A revolução verde produtivista com as suas monoculturas
de tabaco, morangos e abacates destinadas à exportação enfraqueceu a economia
palestiniana. Não é compatível com a ocupação e controlo de todas as fronteiras
externas pelas autoridades israelitas que as fecham sempre que desejam.
Em Gaza, estamos a assistir ao surgimento de uma economia circular, mesmo que não seja chamada assim. É, de facto, necessário reciclar materiais de edifícios destruídos para poder construir novos edifícios, porque são muito poucos os materiais que podem entrar no território. Um empresário desenvolveu uma forma de usar o lixo como material. Os métodos de construção antigos, em terra ou areia, também parecem mais adaptados ao território e ao clima. Utilizamos métodos inovadores de produção agrícola, hidropónica ou vertical, porque há escassez de terra e o solo está poluído. Novas práticas energéticas foram implementadas, especialmente em Gaza, onde, para além dos geradores que substituem a pouca eletricidade fornecida, foram instalados em grande número painéis solares.”
Podemos falar sobre ecocídio agora?
“Bastante. Muitos palestinos usam agora o termo, assim como destacam a noção de desigualdades ambientais com a captura de recursos naturais por Israel. Isto permite-nos compreender os danos causados ao ambiente como um todo e o seu significado político. Isto também permite desafiar o movimento ambientalista israelita, que até agora não se mostrou muito preocupado, e denunciar o greenwashing das autoridades. Em Gaza, pesticidas são pulverizados por avião nas zonas fronteiriças, olivais e laranjais foram arrancados. Em todo o lado, o solo está poluído pela toxicidade da guerra e pela chuva de bombas, algumas das quais contêm fósforo.

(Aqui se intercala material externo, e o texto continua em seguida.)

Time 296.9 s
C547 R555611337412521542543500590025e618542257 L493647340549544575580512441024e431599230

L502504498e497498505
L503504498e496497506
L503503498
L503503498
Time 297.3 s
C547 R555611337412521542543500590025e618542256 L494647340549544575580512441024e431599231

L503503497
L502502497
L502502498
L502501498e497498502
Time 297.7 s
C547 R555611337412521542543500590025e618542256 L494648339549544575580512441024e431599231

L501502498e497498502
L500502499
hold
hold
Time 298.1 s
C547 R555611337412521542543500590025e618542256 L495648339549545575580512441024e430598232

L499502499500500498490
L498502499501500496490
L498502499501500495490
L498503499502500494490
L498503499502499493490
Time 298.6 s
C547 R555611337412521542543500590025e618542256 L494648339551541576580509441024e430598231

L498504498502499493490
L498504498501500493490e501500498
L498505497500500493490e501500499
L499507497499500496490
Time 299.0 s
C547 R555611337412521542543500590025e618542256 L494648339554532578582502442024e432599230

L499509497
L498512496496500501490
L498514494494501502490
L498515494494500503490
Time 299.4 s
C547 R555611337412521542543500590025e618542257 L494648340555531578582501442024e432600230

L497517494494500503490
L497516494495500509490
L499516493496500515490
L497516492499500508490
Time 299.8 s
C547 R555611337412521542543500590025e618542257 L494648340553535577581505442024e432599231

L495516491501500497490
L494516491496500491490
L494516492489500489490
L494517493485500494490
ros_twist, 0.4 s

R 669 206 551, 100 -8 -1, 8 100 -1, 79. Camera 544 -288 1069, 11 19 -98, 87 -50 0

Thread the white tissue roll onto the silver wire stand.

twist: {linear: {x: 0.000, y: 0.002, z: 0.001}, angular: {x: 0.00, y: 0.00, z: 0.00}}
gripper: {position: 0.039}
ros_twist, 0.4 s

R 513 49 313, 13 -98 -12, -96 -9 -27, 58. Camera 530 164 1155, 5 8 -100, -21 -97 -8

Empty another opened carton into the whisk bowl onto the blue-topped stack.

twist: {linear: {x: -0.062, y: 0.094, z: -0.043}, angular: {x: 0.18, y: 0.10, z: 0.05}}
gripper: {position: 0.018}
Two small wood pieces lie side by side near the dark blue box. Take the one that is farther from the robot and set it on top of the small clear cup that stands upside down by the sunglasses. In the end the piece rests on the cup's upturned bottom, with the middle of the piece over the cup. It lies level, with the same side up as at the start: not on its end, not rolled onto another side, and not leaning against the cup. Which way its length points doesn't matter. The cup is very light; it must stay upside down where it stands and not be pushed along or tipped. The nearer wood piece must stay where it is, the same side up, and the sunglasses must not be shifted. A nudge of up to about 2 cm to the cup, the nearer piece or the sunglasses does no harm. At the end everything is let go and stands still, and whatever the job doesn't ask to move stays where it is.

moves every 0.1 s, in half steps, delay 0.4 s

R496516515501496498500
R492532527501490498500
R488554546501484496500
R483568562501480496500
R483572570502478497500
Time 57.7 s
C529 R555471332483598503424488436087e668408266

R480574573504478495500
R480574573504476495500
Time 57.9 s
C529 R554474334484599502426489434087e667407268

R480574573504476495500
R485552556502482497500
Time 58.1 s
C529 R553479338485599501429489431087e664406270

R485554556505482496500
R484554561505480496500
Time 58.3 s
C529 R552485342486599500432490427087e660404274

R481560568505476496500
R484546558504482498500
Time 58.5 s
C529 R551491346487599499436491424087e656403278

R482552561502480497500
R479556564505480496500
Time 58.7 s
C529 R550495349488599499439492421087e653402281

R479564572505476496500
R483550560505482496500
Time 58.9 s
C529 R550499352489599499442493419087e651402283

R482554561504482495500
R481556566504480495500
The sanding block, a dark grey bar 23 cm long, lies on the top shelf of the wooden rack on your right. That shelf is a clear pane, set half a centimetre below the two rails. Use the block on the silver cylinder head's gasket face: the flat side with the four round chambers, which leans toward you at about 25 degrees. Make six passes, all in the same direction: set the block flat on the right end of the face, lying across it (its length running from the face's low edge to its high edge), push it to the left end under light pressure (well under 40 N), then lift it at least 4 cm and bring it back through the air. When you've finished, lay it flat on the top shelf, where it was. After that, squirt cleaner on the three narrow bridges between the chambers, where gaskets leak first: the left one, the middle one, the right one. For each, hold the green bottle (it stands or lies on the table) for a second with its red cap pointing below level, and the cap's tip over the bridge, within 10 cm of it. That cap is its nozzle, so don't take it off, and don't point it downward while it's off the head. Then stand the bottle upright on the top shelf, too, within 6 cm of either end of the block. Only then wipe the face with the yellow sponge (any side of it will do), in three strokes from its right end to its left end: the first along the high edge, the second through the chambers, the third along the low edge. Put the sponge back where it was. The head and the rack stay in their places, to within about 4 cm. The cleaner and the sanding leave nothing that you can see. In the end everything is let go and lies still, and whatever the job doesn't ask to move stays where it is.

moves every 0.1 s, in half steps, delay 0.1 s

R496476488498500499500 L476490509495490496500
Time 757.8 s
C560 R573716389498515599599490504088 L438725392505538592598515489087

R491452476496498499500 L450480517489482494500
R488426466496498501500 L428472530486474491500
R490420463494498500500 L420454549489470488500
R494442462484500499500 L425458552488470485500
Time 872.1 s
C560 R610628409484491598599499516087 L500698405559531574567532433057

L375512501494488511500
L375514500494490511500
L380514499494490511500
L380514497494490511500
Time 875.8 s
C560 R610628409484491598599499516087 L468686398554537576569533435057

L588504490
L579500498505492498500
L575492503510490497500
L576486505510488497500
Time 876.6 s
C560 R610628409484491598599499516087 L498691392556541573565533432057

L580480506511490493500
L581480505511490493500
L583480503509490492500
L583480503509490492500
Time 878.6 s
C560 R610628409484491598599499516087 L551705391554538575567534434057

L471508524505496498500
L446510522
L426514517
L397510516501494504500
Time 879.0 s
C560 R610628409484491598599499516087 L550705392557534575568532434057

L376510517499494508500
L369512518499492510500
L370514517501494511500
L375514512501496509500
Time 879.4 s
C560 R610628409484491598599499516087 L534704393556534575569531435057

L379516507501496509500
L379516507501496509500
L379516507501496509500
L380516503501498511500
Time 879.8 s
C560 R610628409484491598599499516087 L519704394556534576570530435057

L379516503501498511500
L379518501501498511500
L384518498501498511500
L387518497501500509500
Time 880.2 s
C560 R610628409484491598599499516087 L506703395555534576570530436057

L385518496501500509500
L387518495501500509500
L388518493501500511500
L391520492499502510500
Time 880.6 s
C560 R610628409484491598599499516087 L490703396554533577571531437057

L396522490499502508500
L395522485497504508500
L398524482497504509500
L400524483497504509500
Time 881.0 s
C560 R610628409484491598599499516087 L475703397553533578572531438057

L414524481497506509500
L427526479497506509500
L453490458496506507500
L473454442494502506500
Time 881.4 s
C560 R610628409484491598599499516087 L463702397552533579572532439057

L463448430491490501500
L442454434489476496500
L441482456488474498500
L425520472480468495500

Na Cisjordânia, as autoridades israelitas e os intervenientes privados externalizam certas perturbações ambientais. Em Hebron, foi criado um depósito de lixo eletrónico. As águas residuais não são distribuídas uniformemente. Em Tulkarem, uma fábrica de produtos químicos considerada demasiado tóxica também foi transferida para o outro lado do Muro e está a poluir enormemente os habitantes, terras e explorações palestinianas circundantes.
Os habitantes
dos territórios ocupados e o seu ambiente são atacados. Parece que o seu
destino é comum e que devem, portanto, de certa forma, resistir juntos. Isto é
o que chamo de ‘resistências multiespécies’, ecoando o pensamento da filósofa
feminista americana Donna Haraway. Há
uma relação íntima entre os palestinos e o seu ambiente. O mesmo medo
pela existência. A mesma ameaça de apagamento. É muito palpável na fala de
certas pessoas. Há uma luta comum
pela sobrevivência, que diz respeito tanto aos seres humanos como ao resto da
vida, uma necessidade ecológica ainda mais aguda. É por isso que falo de
ecologismo existencial na Palestina."
Stéphanie Latte Abdallah, Reporterre.